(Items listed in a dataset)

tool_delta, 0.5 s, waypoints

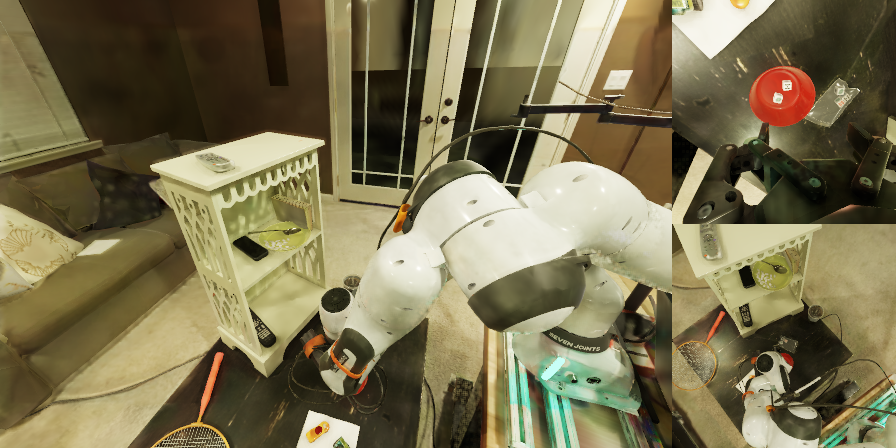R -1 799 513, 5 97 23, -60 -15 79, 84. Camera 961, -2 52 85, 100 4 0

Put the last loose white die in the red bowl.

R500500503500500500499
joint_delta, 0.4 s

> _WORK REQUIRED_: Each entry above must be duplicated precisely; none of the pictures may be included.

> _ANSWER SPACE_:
tool_delta, 0.5 s, waypoints

R -1 799 513, 5 97 23, -60 -15 79, 84. Camera 961, -2 52 85, 100 4 0

Put the last loose white die in the red bowl.

R500500503500500500499
joint_delta, 0.4 s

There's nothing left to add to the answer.